Пропечатав платёжку, я вышел из банка в хорошем расположении духа. На завод доехал на такси, быстро добежал до офиса и вручил платёжку Алексею. Артур с Владимиром уже уехали.
— Присядь! — сказал Алексей.
Я сел на стул.
— Ты знал, что у тебя проблемы с твоим «святым Иосифом». Какого хрена ты загнал в Волгоград все наши деньги? Ты уверен, что ты их быстро вытащишь? Что он там задумал? Какие у него подвязки? Что он хочет? Арест счета — это же его рук дело, я правильно понимаю?
Тщательно подбирая слова, я отвечал на эти и множество других вопросов. Я порадовался за свою дальновидность: если бы история про «угрозу Иосифа Давиденко» не была в своё время рассказана, то моё сегодняшнее объяснение не прошло бы так гладко.
Когда я, ответив на все вопросы, проходил мимо Игоря, уткнувшегося в свой журнал, то почувствовал что-то наподобие стыда — пожалуй, первый раз в жизни. Ведь это он меня привёл в эту компанию, выступив гарантом, и если со мной возникнут проблемы, с него как с гаранта спросят.
«У меня есть две-три недели. Потом — всё…».

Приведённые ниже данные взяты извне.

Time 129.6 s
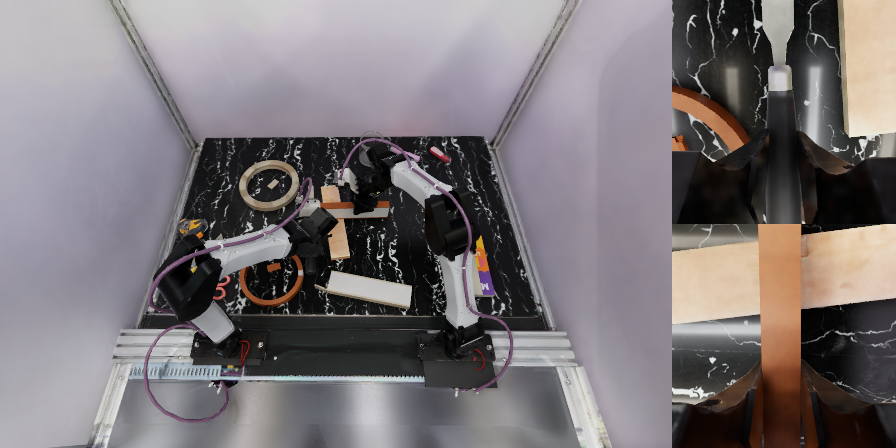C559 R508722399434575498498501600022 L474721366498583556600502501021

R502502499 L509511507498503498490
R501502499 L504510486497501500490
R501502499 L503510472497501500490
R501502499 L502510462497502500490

Так думал я, покидая офис.
Приехав домой, я пообедал и стал собираться в дорогу. Мариам не на шутку встревожилась — такой у меня был обреченный вид. Она знала о проблемах лишь в общих чертах и стала меня допрашивать, насколько всё серьёзно. Я спокойно ответил, что всё очень плохо, и она поразилась моему спокойствию, решив, что я сломался и спросила:
— Что ты задумал? Ты никогда такой не был. В тебе всегда была уверенность, ты даже в трудных ситуациях говорил, что всё в порядке. Сейчас ты выглядишь так, будто тебя повели на расстрел, как будто ты пришел попрощаться…
Я внимательно посмотрел в глаза жены, где с некоторых пор притаилась какая-то дума. Она была права. Во мне что-то сломалось, я устал бороться. В моих действиях чувствовалась вялость, в мыслях — безнадёжное уныние. Моральная болезнь, затаившаяся внутри, стала делать успехи под влиянием жизненных невзгод, и чуткая Мариам не могла этого не заметить. Она дала мне какие-то новые таблетки — транквилизаторы-антидепрессанты, я послушно положил их в портфель, но решил, что принимать их не буду.
В десять вечера я отправился на вокзал.
Глава 94,
О том, какие действия мне пришлось предпринять, чтобы оправдаться перед компаньонами
Прибыв в Волгоград, я первым делом отправился к святому Иосифу. Он встретил меня полушутливым ворчанием:
— Давненько не виделись. Что-то никто ко мне не ходит, передачки не носит…
Я передал ему 60 тысяч рублей и пообещал «в скором времени» занести остальное. Он с лёгким удивлением посмотрел на непривычно тонкую пачку банкнот и спрятал деньги в тумбочке.